数据集如下；只训练 1 epoch。据 paper 的说法，dataset cleaning 对我们是 feasible 的：

Removing pairs with too large aspect ratio of the image

Removing pairs with too small image

Removing pairs with a harsh CLIP score (dataset-specific)

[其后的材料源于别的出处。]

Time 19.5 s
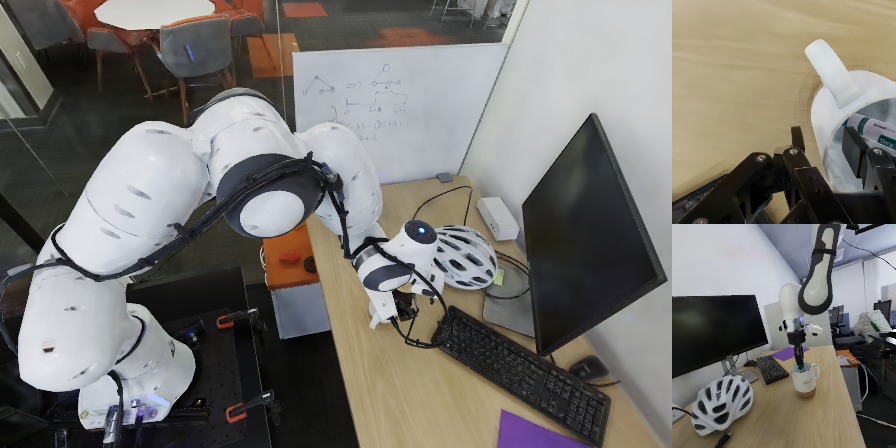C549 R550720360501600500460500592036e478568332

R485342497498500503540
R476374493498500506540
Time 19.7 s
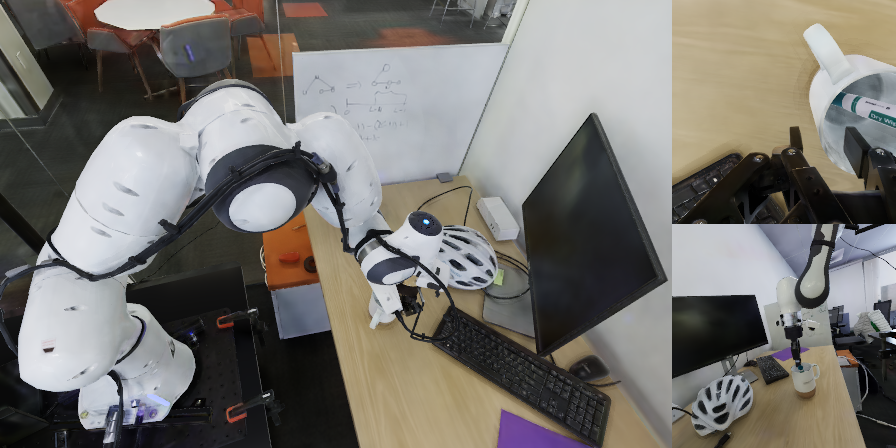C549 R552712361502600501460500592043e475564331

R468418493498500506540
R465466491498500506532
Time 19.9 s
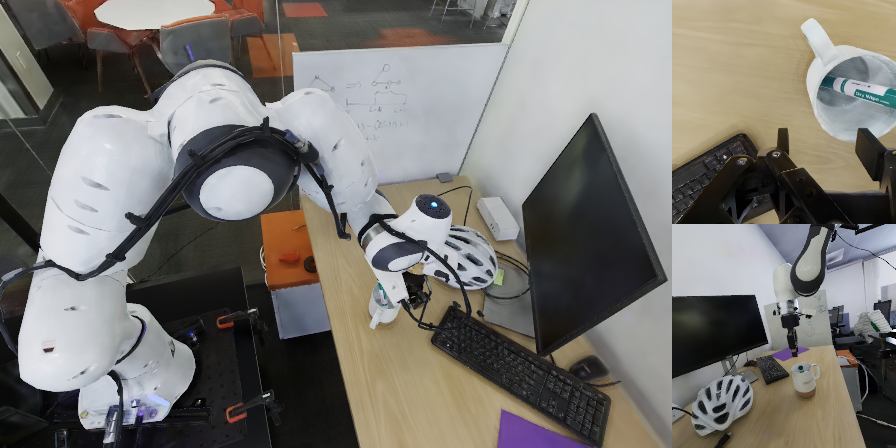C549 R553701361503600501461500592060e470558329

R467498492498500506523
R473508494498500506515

Removing pairs with text containing non-English or non-Chinese characters

Removing pairs with text containing emoji characters

Removing pairs with text length too short or too long

Cleaning the text’s HTML-tagged part

Cleaning the text with certain unregular patterns

image not found

Stage 2: Multi-task Pretraining

这部分我们把所有 parameter 都 activate。Task 从原来的 captioning 扩展为 multi-task，除了之前的 captioning 还有 pure-text autoregression, visual question-answering (VQA), OCR, 以及 segmentation (让 LLM 以固定形式输出 bounding box)。

在这个阶段 image resolution 提高两倍 ($224 \to 448$)。

Stage 3: Instruction Fine-tuning

为了支持用户多轮询问，用 internal dataset 做 SFT。数据量约为 350K。